I never understood what had happened, from that day to this it remains a mystery. We never owned anything; she never kept what we stole. It was her rule, she said it often enough, 'If you own nothing they can take nothing from you.' She lived by that rule, until she didn't and it destroyed her. Until she found that even with nothing there was still life and freedom left to loose. What we stole was always sold, for food and candles and gin; it went on bribes and payments to buy us safety and silence. More than that, none of us had stolen that necklace; none of us had placed that cursed, golden noose about her throat. Perhaps she had found it, or it was the gift of a man of whom she was too fond or too afraid for her to sell it.

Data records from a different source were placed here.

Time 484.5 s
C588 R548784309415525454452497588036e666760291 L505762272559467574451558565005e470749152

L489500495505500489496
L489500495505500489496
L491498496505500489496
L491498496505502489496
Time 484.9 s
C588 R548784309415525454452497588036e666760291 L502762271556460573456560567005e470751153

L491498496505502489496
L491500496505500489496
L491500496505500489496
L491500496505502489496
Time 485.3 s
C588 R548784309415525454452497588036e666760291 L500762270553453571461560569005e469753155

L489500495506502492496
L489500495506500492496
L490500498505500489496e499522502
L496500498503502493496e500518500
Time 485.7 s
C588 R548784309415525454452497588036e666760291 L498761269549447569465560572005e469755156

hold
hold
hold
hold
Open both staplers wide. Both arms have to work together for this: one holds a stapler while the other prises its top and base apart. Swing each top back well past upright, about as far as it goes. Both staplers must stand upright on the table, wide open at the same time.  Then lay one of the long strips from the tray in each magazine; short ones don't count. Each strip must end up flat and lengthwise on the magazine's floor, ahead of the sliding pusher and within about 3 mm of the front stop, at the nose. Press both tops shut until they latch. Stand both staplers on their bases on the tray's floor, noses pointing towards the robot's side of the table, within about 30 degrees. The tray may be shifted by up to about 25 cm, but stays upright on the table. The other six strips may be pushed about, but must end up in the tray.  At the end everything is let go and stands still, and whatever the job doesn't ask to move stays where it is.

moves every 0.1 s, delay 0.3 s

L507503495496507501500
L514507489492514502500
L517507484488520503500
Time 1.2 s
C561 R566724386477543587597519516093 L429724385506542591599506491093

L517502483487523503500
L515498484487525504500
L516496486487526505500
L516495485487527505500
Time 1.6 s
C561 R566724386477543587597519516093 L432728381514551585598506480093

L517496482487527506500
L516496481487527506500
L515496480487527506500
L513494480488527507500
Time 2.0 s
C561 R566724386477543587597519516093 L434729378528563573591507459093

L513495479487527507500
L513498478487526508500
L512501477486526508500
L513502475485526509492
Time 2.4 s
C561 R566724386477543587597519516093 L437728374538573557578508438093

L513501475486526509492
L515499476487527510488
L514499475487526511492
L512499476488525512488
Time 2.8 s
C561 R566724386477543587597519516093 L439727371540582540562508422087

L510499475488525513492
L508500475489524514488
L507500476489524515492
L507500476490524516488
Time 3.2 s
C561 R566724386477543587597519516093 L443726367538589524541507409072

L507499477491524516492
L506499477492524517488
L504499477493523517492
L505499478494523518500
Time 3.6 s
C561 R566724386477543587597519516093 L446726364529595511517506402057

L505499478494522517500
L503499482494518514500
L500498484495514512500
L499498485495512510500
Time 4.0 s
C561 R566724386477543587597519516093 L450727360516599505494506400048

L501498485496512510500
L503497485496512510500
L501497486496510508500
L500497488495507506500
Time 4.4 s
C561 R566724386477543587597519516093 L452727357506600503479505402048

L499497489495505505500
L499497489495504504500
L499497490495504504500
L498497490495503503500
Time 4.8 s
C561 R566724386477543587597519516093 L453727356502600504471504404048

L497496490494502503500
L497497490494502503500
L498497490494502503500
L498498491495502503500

I will never know but I believe that for all she had done in all the years of her life she was finally caught for a crime of which she was innocent.



1. The Land of Green Ginger is an unusual and ancient street name in the town of Hull in the East Riding of Yorkshire at the confluence of the rivers Hull and Humber.

2. Staiths are privately owned lanes that run down to the loading docks on the River Hull. The nature of these lanes made it difficult for the duty men to collect the tax on imported goods and facilitated smuggling.

3. Lighter; a small boat bringing cargo to the landing stages on the River Hull from a larger vessel anchored in the Humber.

4. Tansy and Pennyroyal; two plants that grow wild in England, used to procure abortion.

5. John Rogerson; a coiner, hung in Thornton Street on 19th August 1778, the last public execution to take place in Hull.